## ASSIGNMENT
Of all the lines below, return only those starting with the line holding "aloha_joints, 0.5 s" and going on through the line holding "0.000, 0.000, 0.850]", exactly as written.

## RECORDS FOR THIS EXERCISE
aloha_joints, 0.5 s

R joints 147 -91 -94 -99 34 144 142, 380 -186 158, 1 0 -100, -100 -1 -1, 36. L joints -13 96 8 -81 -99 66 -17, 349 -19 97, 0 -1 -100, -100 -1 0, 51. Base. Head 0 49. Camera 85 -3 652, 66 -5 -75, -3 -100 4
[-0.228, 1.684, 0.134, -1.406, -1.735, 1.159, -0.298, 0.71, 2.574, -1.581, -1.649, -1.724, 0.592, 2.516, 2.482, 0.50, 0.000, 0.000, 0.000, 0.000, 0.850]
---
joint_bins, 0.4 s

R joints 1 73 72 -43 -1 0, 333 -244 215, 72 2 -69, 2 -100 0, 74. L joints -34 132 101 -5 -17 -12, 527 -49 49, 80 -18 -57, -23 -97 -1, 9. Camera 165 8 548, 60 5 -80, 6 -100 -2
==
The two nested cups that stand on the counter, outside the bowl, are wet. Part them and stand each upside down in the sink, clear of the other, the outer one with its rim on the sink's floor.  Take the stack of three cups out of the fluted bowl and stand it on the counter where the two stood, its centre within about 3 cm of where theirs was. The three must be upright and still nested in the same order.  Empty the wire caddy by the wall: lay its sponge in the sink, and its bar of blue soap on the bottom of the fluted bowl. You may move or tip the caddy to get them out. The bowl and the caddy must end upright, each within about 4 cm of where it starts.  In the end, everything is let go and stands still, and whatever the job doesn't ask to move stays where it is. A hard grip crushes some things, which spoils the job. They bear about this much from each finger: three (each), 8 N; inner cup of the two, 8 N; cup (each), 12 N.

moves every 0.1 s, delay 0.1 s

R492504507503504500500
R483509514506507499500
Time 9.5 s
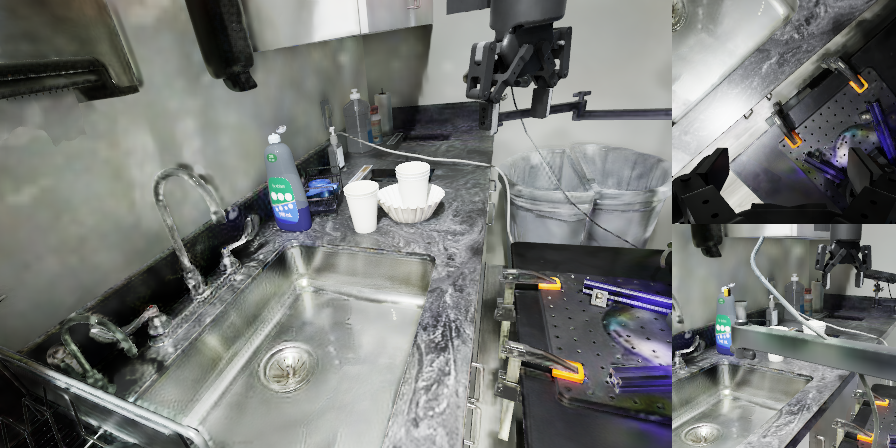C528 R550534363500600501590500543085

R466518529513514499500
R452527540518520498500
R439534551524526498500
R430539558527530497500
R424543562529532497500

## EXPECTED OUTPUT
aloha_joints, 0.5 s

R joints 147 -91 -94 -99 34 144 142, 380 -186 158, 1 0 -100, -100 -1 -1, 36. L joints -13 96 8 -81 -99 66 -17, 349 -19 97, 0 -1 -100, -100 -1 0, 51. Base. Head 0 49. Camera 85 -3 652, 66 -5 -75, -3 -100 4
[-0.228, 1.684, 0.134, -1.406, -1.735, 1.159, -0.298, 0.71, 2.574, -1.581, -1.649, -1.724, 0.592, 2.516, 2.482, 0.50, 0.000, 0.000, 0.000, 0.000, 0.850]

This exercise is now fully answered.